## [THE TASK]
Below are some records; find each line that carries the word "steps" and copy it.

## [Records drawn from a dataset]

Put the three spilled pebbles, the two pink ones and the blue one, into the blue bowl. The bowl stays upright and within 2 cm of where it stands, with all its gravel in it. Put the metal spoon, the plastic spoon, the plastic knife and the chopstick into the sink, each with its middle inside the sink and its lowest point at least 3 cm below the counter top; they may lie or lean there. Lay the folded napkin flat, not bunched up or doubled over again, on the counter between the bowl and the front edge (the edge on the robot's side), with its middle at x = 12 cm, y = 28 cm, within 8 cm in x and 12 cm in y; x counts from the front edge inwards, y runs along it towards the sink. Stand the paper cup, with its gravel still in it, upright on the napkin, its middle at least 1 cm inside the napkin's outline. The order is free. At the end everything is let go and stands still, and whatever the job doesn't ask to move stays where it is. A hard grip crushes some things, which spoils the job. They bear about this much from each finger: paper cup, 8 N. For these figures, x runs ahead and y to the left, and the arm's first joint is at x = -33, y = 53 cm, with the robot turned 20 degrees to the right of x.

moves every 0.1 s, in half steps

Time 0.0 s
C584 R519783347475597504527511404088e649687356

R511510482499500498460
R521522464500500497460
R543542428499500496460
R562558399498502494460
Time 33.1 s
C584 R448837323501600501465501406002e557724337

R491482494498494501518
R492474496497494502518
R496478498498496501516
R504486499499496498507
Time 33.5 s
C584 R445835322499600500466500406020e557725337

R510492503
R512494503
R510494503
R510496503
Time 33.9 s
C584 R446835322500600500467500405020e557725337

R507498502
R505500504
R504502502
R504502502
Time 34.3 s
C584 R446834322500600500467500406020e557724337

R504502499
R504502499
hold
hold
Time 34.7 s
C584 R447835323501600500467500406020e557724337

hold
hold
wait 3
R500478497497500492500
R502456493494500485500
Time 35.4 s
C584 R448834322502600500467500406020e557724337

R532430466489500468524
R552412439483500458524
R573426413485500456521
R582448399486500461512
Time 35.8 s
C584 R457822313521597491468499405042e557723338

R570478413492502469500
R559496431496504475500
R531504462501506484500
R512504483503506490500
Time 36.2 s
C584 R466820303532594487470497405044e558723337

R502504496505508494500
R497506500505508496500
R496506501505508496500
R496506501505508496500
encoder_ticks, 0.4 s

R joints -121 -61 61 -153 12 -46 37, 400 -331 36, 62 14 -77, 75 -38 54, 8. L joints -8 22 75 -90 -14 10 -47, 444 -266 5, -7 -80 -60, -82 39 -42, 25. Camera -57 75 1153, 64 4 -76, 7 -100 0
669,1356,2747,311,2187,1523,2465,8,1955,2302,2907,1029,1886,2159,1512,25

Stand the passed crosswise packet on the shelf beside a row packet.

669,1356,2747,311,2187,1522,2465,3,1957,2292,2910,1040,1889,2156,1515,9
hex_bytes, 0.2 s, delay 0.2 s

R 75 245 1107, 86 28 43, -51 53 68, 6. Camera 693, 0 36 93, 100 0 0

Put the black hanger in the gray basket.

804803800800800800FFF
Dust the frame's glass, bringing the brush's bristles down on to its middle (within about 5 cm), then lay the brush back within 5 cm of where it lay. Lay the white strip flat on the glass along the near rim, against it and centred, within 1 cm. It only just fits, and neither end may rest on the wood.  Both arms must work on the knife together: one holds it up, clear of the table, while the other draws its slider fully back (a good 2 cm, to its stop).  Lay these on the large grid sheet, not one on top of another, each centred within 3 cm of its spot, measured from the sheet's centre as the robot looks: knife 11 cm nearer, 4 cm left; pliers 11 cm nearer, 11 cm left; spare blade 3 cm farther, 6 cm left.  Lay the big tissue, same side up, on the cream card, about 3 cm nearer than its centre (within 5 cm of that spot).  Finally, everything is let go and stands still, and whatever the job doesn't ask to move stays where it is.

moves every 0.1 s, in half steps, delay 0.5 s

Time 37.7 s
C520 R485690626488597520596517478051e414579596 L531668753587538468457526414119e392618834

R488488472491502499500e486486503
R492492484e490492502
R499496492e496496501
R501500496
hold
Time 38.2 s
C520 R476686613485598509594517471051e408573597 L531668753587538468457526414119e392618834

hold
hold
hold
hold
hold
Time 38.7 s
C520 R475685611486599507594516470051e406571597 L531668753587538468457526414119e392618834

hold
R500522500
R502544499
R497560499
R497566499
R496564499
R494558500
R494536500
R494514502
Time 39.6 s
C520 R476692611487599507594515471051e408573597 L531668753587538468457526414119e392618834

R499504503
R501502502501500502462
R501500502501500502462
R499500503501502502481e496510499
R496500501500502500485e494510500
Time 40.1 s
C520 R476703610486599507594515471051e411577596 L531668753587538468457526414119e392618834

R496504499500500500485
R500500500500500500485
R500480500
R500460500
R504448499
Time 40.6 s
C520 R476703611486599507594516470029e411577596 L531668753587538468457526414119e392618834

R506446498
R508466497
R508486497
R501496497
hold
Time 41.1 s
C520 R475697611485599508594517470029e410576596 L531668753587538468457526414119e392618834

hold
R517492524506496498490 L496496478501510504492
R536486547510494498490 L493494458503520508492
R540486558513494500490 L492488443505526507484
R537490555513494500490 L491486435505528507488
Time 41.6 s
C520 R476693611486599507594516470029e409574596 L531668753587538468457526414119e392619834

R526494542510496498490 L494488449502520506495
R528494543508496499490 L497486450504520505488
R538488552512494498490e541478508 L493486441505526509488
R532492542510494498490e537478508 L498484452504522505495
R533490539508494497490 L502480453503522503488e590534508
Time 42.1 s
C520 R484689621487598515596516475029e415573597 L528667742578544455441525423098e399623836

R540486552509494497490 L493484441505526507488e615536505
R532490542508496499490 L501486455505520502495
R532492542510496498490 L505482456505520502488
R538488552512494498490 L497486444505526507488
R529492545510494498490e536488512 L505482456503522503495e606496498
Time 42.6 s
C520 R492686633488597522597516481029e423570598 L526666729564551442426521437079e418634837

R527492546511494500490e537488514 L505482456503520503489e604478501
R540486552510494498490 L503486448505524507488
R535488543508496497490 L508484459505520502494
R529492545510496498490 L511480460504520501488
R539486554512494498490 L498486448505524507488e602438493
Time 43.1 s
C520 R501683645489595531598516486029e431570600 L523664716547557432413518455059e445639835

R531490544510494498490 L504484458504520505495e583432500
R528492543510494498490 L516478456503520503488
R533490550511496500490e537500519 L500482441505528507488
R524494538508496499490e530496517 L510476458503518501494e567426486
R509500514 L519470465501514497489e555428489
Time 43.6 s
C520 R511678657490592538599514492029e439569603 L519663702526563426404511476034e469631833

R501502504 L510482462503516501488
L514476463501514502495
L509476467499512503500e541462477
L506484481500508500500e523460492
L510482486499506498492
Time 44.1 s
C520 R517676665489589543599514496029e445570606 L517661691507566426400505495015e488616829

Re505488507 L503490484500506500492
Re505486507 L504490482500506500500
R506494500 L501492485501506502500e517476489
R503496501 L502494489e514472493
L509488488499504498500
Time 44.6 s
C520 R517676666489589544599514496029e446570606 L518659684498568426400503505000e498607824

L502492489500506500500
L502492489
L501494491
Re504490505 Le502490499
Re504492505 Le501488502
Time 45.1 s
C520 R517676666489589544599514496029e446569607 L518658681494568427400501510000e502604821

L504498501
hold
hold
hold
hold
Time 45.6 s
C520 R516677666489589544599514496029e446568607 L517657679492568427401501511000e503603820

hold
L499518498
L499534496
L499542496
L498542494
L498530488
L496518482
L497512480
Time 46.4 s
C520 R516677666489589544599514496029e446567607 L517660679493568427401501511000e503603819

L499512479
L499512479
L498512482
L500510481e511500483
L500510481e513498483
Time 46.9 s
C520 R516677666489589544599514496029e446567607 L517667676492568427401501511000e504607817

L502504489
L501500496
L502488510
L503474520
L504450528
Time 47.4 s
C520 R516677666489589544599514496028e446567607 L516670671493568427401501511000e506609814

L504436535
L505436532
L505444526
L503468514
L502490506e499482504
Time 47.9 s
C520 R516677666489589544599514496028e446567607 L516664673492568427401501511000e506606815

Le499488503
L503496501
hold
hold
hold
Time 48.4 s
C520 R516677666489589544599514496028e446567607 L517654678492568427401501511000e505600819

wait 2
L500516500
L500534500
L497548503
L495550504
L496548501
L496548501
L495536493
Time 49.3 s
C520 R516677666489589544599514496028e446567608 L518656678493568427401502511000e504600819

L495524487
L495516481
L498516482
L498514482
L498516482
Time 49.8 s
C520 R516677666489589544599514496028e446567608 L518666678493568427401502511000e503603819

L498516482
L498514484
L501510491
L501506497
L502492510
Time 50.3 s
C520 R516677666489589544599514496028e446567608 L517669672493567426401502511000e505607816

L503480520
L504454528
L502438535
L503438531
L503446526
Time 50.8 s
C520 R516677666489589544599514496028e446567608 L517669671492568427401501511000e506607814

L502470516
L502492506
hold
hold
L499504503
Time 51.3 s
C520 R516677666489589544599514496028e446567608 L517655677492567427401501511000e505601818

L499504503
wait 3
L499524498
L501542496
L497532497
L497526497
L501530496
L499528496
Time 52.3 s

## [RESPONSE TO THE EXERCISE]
moves every 0.1 s, in half steps
moves every 0.1 s, in half steps, delay 0.5 s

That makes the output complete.